Re: [Condor-users] Restarting completed dag jobs does not work anymore with 6.8.0



I'm not sure I understand what you're doing -- but I'm not surprised it stopped working, as it's akin to brain surgery on a live, moving patient. :)
Yes, did have some casulties while developing the process... ;)
Actually it does work, just after I sent the mail I re-read the config part of the 6.8.0 docs again and find that DAGMAN_ALLOW_EVENTS=5 basically disables all dag job accounting trickery.
With this setting the surgery works nice and smooth.
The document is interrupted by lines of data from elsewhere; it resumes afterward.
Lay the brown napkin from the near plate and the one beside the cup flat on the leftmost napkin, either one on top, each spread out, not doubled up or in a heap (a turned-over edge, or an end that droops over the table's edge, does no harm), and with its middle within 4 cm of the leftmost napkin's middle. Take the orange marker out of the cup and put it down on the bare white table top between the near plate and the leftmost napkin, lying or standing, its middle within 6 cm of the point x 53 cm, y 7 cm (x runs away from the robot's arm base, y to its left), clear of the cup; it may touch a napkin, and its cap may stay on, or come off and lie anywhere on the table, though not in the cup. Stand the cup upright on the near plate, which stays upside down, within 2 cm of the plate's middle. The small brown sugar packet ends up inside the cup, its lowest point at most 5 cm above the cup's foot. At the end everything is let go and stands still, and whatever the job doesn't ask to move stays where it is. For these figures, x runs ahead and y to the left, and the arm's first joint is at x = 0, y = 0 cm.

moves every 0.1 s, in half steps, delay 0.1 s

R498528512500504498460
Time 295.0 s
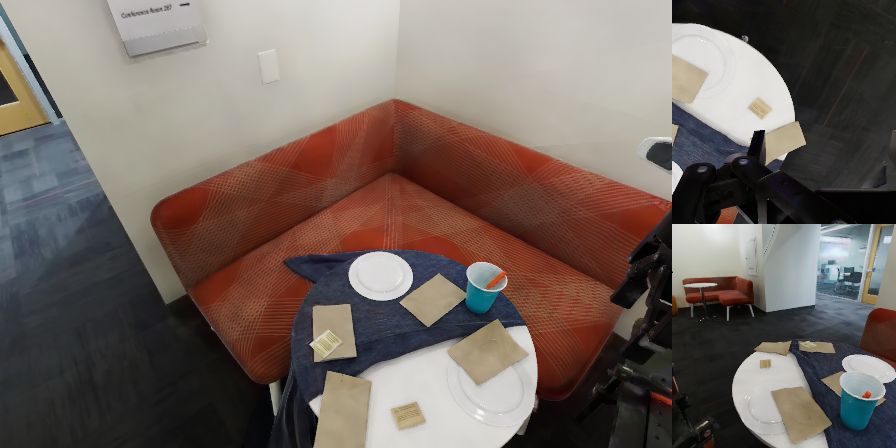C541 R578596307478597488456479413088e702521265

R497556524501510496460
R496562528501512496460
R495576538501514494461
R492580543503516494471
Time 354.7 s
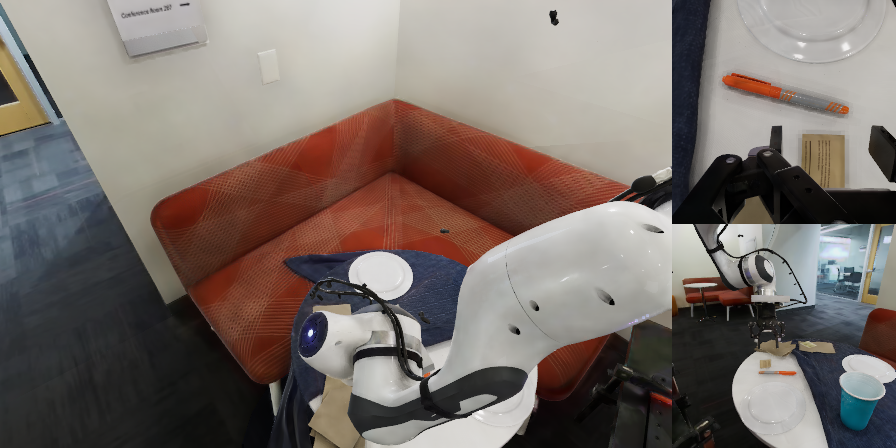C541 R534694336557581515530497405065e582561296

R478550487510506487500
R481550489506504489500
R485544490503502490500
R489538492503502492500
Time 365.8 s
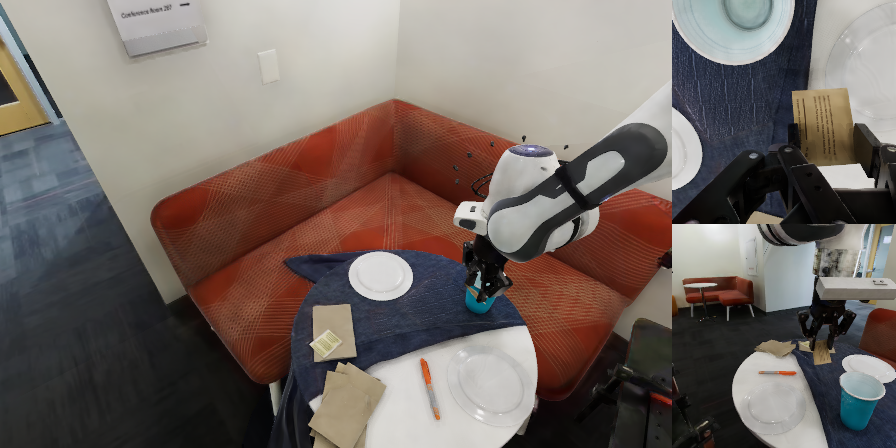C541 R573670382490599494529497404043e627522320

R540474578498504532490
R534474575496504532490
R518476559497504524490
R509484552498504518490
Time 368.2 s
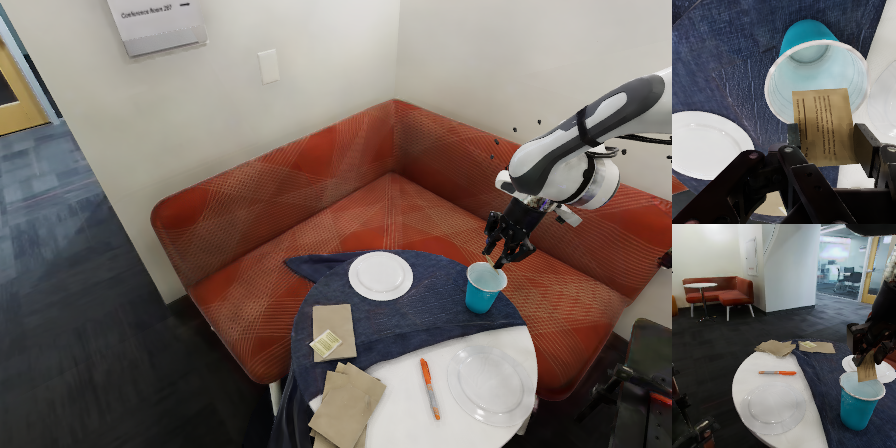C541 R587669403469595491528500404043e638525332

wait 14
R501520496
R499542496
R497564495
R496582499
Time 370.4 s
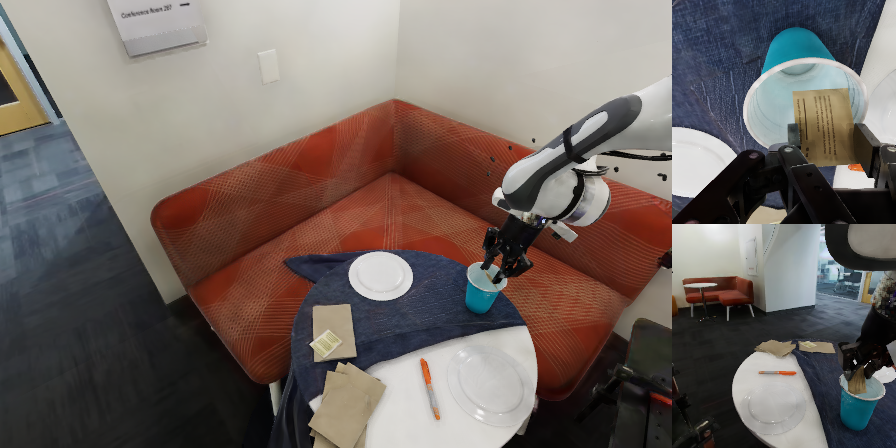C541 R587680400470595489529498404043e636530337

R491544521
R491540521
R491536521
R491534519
But since it is a real hack of a solution I describe my problem in details:
If the issue is jobs which fail sometimes due to factors outside your control, but which succeed if re-submitted, then why not use DAGMan's RETRY feature?
The problem with the retry feature is that sometimes the output of a job has to be checked by the user to decide whether the calculation was successful or not. Sometimes a small problem gets past the error checking mechanisms of the software and it is the user that has to be able to re-submit a job. For example because of a network problem temporally a machine can't access a file or database. Or a DAGMan job that depends on pre-calculated data is accidentally run just before the data is completed by another job. (Real world example right from this day. :))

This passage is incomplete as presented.